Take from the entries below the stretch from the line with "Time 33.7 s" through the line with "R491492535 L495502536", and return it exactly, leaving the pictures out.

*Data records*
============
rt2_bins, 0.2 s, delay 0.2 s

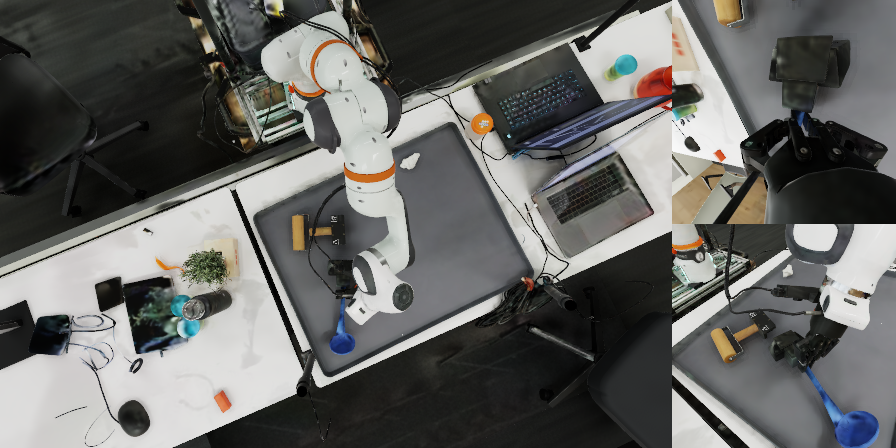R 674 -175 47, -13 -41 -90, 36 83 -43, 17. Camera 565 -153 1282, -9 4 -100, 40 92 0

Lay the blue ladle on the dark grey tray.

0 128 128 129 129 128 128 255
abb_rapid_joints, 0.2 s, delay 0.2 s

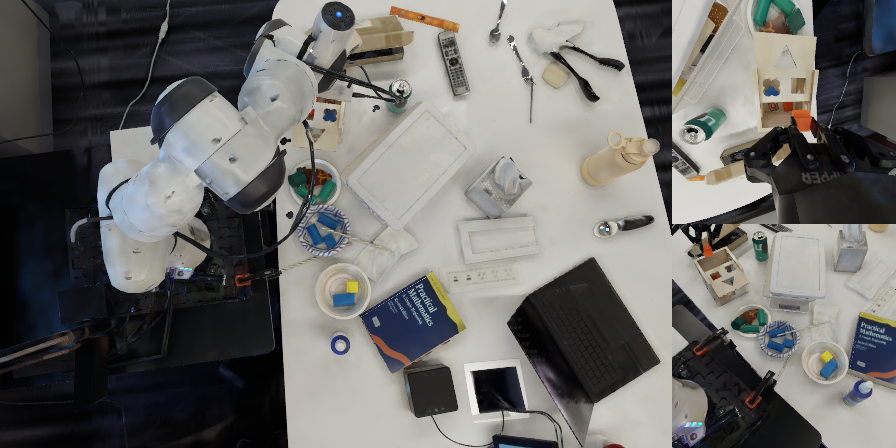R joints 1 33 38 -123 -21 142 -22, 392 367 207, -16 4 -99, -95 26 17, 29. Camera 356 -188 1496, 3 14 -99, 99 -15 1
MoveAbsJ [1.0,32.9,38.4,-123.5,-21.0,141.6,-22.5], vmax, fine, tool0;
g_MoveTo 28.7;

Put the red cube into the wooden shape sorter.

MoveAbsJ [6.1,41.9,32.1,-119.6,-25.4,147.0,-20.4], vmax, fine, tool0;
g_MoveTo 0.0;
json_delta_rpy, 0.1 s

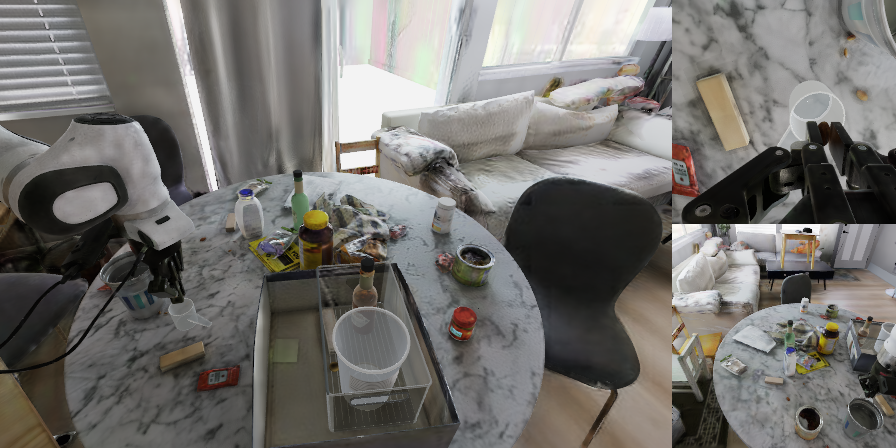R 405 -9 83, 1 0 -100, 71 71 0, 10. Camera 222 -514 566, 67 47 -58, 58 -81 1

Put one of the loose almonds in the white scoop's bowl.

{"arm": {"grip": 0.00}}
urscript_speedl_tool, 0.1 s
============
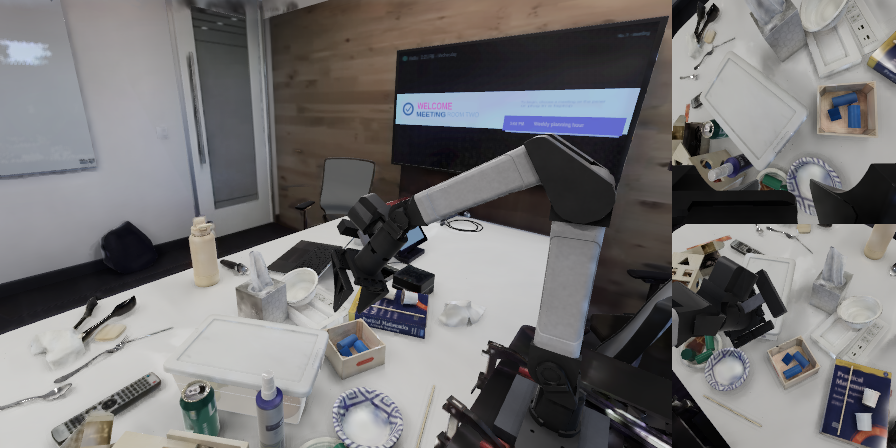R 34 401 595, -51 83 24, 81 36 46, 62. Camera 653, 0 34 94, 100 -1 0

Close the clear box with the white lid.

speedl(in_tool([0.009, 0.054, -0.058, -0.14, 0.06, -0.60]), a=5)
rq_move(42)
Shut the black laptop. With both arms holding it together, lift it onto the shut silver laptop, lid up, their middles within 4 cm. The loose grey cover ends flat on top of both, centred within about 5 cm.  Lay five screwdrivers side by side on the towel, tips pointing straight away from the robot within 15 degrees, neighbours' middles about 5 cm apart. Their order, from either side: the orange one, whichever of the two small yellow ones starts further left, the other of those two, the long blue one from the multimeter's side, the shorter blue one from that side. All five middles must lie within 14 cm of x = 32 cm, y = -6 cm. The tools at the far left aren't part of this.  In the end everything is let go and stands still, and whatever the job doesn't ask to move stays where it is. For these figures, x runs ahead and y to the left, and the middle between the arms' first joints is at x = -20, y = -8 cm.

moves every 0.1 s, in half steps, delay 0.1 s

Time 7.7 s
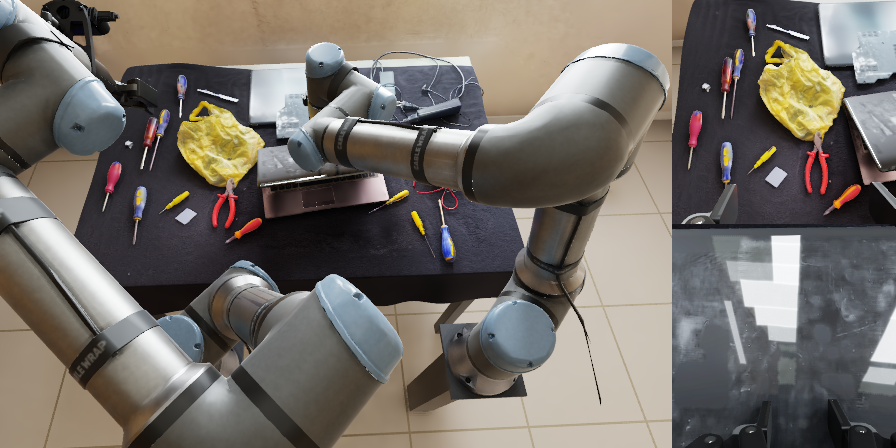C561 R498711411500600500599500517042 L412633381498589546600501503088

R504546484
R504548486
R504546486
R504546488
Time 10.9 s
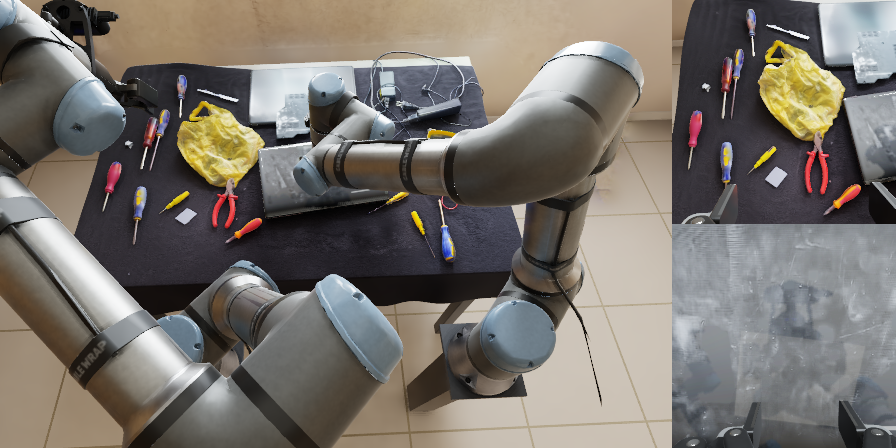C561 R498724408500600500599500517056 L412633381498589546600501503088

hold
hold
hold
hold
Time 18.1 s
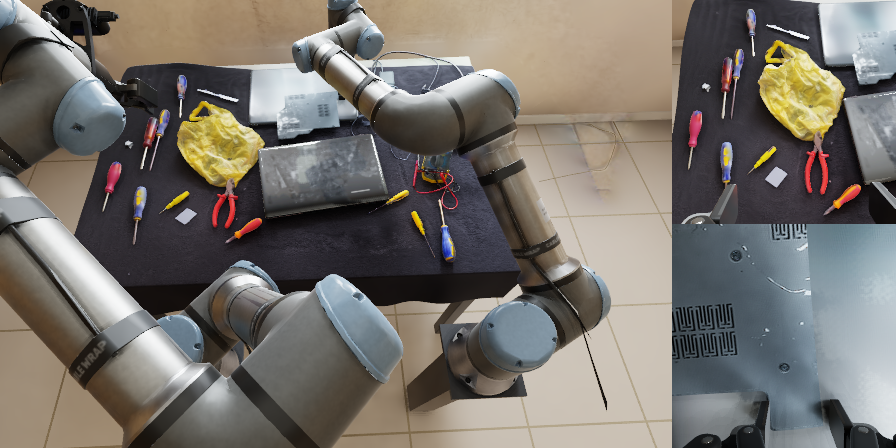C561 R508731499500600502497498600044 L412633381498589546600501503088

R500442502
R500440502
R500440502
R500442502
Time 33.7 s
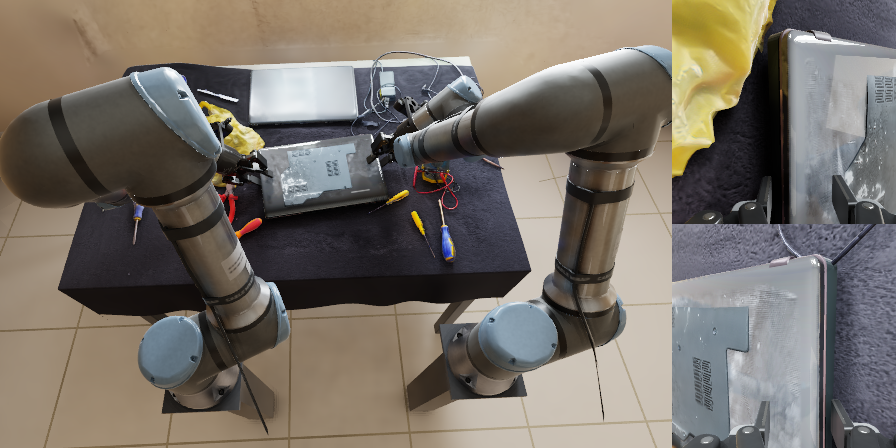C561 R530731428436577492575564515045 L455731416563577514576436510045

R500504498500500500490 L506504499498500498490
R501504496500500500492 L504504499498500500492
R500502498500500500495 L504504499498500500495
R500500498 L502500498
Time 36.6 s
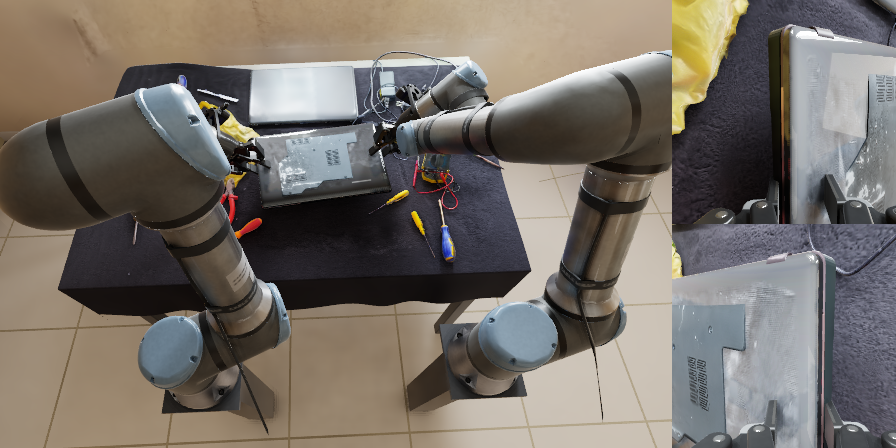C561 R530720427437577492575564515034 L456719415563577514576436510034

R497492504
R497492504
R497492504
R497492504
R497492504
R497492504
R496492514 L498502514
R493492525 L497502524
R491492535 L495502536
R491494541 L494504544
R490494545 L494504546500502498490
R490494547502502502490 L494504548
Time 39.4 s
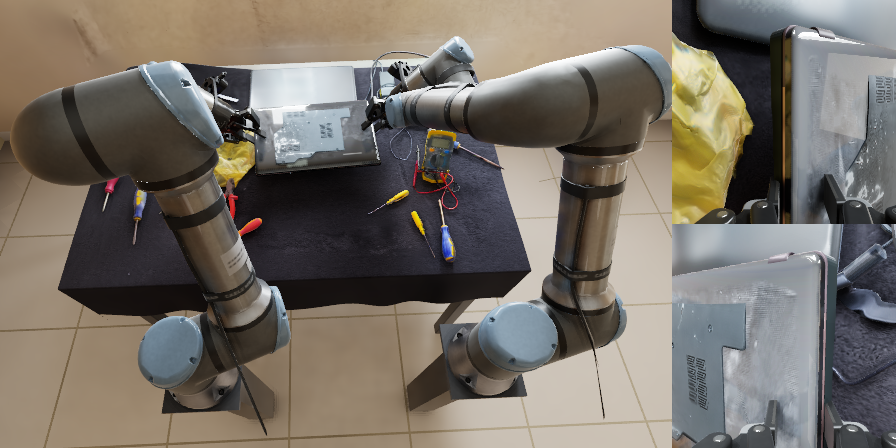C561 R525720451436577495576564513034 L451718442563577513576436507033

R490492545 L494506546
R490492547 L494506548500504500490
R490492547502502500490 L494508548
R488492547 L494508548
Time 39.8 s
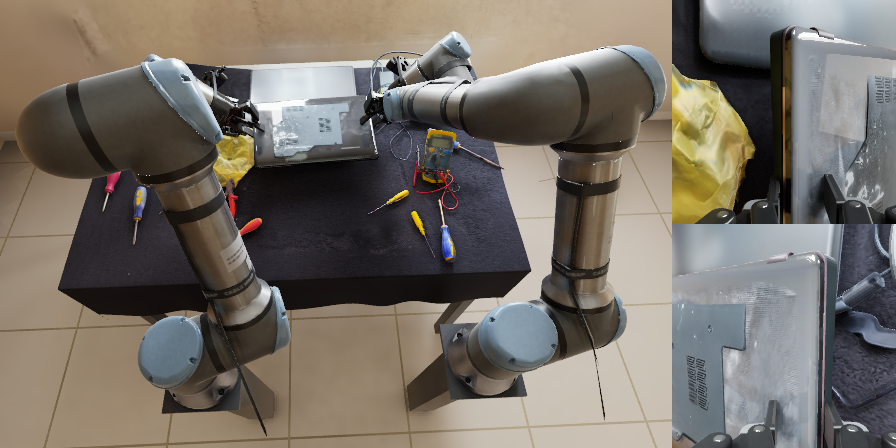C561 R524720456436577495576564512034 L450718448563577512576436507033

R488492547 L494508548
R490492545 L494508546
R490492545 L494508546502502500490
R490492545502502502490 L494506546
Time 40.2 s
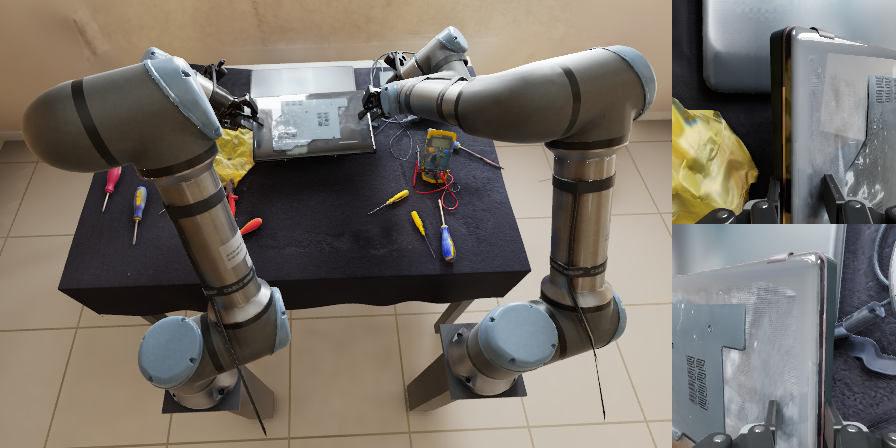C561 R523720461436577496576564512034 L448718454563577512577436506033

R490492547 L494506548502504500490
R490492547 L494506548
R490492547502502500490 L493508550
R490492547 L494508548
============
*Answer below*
Time 33.7 s
C561 R530731428436577492575564515045 L455731416563577514576436510045

R500504498500500500490 L506504499498500498490
R501504496500500500492 L504504499498500500492
R500502498500500500495 L504504499498500500495
R500500498 L502500498
Time 36.6 s
C561 R530720427437577492575564515034 L456719415563577514576436510034

R497492504
R497492504
R497492504
R497492504
R497492504
R497492504
R496492514 L498502514
R493492525 L497502524
R491492535 L495502536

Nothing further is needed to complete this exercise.